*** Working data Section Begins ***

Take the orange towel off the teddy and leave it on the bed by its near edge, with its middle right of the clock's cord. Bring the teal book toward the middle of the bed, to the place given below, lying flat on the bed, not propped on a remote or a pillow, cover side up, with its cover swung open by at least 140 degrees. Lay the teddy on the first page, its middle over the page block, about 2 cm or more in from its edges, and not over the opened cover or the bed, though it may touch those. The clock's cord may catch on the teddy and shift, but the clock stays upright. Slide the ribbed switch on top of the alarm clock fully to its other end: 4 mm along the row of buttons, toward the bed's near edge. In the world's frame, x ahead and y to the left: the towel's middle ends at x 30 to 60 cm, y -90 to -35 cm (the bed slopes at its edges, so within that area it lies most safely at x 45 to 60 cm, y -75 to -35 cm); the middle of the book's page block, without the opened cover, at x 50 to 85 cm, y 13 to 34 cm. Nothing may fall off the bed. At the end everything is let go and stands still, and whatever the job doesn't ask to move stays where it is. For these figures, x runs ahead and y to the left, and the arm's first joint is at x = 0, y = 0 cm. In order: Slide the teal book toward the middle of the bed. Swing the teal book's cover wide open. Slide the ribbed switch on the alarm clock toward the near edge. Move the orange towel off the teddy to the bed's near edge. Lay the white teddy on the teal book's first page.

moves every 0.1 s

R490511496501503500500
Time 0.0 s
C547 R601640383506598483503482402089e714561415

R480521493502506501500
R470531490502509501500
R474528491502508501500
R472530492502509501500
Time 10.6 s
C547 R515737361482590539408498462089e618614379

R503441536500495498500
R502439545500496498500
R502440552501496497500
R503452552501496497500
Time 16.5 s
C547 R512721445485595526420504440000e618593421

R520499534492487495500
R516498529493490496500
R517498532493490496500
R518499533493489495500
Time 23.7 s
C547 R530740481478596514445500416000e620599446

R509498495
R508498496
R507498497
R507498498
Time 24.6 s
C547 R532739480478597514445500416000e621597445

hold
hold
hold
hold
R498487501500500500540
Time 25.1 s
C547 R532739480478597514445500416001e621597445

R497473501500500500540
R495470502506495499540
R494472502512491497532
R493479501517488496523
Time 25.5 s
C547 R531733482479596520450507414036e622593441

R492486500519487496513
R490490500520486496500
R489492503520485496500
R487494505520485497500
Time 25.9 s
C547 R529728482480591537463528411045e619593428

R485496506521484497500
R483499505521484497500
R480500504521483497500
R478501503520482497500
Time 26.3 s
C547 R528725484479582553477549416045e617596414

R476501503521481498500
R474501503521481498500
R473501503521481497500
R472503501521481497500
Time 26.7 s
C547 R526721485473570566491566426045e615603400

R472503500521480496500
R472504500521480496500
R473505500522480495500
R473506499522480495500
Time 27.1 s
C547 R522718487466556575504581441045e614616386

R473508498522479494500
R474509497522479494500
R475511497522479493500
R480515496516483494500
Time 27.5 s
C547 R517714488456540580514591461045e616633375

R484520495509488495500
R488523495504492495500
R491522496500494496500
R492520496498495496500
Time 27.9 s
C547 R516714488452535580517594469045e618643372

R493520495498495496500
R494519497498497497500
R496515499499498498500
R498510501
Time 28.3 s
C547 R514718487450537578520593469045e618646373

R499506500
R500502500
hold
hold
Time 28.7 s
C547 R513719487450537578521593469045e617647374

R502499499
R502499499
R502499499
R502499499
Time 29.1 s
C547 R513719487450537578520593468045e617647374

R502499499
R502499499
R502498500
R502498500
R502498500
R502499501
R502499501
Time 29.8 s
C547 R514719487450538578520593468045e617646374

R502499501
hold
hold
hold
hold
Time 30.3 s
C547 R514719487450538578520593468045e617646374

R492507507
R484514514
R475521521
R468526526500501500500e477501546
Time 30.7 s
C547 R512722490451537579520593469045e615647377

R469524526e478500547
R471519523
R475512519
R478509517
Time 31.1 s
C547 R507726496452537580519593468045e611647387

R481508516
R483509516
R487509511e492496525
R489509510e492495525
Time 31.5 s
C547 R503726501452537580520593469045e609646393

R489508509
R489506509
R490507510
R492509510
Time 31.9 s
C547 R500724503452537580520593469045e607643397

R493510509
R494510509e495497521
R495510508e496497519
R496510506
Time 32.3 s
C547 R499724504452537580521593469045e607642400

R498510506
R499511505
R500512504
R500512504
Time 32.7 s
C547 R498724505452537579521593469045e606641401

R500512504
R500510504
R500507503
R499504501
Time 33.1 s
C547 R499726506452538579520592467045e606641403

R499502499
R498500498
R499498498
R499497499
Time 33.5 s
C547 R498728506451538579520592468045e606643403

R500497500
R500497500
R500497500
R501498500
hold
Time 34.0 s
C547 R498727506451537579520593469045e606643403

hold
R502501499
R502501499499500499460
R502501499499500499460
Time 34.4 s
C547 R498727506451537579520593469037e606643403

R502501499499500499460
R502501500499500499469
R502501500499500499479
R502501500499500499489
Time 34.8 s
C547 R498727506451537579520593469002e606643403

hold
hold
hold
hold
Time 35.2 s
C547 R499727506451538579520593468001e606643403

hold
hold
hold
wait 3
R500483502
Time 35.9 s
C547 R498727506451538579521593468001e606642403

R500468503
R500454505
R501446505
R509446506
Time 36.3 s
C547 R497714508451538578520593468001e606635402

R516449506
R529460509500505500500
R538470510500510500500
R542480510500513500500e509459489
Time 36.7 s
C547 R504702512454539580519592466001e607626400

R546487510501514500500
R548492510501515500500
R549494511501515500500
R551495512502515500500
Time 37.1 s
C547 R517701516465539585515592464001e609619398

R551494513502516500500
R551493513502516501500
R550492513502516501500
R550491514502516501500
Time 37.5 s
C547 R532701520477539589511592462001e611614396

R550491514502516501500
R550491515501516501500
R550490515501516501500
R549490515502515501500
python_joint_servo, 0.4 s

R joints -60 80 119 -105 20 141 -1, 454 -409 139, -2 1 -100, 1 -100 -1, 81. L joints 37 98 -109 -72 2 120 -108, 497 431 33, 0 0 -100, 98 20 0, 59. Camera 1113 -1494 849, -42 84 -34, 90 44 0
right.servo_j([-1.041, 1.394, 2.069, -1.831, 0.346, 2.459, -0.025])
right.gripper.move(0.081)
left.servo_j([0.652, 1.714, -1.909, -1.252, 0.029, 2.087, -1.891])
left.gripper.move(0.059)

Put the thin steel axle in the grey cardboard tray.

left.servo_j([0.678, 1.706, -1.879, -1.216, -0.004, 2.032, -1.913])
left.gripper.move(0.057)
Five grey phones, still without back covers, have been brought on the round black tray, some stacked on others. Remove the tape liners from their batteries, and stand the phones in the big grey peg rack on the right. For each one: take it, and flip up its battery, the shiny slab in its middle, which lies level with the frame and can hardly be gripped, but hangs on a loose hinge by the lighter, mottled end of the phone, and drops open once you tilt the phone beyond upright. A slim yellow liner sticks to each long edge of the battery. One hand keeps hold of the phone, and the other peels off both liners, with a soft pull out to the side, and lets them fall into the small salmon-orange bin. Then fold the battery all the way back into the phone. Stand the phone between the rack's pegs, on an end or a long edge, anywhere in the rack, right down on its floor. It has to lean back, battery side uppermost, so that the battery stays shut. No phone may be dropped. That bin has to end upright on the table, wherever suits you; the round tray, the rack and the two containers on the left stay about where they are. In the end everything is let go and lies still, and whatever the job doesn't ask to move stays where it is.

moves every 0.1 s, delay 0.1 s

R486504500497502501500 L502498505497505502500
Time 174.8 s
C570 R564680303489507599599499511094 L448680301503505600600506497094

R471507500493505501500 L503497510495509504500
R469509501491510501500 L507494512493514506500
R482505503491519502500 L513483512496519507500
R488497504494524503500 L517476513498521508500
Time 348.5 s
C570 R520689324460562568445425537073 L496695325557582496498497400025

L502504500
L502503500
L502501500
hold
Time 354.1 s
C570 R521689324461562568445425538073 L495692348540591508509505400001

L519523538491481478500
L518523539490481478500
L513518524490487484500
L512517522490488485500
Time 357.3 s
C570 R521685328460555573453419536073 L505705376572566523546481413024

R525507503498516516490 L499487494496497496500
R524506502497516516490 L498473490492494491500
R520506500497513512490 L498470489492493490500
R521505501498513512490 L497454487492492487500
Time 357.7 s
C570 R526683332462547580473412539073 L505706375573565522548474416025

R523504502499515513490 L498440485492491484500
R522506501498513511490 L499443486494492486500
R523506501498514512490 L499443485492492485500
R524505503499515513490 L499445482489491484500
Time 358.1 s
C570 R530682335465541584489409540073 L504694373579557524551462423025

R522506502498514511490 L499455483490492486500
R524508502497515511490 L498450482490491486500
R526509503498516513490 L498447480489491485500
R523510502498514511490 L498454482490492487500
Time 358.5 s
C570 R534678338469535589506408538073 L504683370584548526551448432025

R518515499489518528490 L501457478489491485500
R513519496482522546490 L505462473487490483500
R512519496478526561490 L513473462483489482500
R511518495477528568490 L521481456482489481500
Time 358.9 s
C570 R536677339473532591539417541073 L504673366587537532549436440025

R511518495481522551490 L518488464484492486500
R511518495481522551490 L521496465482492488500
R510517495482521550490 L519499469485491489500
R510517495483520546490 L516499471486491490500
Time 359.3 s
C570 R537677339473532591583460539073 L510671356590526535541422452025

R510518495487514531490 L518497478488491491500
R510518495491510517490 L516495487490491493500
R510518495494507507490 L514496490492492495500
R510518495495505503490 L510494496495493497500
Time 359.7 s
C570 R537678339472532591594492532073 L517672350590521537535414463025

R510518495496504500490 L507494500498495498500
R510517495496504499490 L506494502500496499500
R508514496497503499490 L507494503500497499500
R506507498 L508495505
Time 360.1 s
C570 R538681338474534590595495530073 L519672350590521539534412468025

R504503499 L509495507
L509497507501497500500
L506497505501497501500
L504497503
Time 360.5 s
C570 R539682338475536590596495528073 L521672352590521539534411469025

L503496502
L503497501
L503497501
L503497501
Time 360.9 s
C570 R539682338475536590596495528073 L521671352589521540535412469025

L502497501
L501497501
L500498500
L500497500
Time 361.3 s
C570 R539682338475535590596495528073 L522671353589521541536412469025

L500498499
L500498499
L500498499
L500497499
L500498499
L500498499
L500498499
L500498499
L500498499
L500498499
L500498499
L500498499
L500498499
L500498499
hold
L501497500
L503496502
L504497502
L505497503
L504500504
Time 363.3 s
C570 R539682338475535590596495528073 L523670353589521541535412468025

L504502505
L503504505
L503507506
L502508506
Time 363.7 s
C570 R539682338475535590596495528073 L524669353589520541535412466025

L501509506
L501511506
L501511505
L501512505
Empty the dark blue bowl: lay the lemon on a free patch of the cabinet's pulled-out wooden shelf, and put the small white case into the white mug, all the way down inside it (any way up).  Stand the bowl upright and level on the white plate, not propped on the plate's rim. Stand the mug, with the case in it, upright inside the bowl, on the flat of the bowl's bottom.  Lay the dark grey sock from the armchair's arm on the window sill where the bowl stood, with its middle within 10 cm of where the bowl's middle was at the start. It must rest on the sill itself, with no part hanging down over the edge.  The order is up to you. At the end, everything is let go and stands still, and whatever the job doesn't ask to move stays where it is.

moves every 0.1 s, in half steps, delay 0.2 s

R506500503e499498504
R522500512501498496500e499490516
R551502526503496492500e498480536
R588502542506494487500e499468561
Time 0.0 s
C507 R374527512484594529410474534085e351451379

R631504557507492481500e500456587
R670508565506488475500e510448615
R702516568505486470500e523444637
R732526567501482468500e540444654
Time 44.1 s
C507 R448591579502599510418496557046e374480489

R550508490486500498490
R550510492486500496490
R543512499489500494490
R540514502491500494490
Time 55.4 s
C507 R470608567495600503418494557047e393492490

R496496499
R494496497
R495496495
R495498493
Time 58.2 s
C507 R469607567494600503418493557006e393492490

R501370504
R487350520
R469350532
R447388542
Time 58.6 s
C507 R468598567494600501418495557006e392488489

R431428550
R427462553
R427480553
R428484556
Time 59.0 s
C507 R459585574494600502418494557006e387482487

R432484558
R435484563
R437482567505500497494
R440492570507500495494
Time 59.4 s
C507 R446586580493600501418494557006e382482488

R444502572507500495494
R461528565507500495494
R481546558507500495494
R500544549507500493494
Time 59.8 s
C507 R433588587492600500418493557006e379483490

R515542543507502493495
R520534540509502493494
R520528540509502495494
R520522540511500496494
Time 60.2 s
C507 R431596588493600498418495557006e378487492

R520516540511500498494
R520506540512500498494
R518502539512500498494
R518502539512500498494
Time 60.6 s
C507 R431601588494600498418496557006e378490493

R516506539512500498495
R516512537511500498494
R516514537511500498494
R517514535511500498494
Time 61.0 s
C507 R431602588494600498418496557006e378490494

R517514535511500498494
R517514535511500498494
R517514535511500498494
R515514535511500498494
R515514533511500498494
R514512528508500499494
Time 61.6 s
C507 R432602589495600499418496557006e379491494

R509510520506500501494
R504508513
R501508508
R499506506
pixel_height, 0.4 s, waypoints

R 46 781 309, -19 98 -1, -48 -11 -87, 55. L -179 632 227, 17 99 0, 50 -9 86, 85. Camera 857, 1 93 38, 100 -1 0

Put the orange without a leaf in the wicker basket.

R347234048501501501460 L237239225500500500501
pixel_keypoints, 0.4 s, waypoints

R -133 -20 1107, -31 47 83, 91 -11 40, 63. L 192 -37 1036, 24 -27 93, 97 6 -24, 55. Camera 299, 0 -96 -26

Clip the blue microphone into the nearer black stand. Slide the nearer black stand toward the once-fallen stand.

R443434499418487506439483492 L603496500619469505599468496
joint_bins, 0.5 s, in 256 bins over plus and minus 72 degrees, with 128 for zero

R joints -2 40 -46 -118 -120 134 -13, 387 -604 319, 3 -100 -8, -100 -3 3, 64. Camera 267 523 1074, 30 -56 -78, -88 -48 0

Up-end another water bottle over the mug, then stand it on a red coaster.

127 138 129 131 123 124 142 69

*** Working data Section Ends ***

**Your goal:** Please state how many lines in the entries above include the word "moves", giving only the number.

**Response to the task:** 3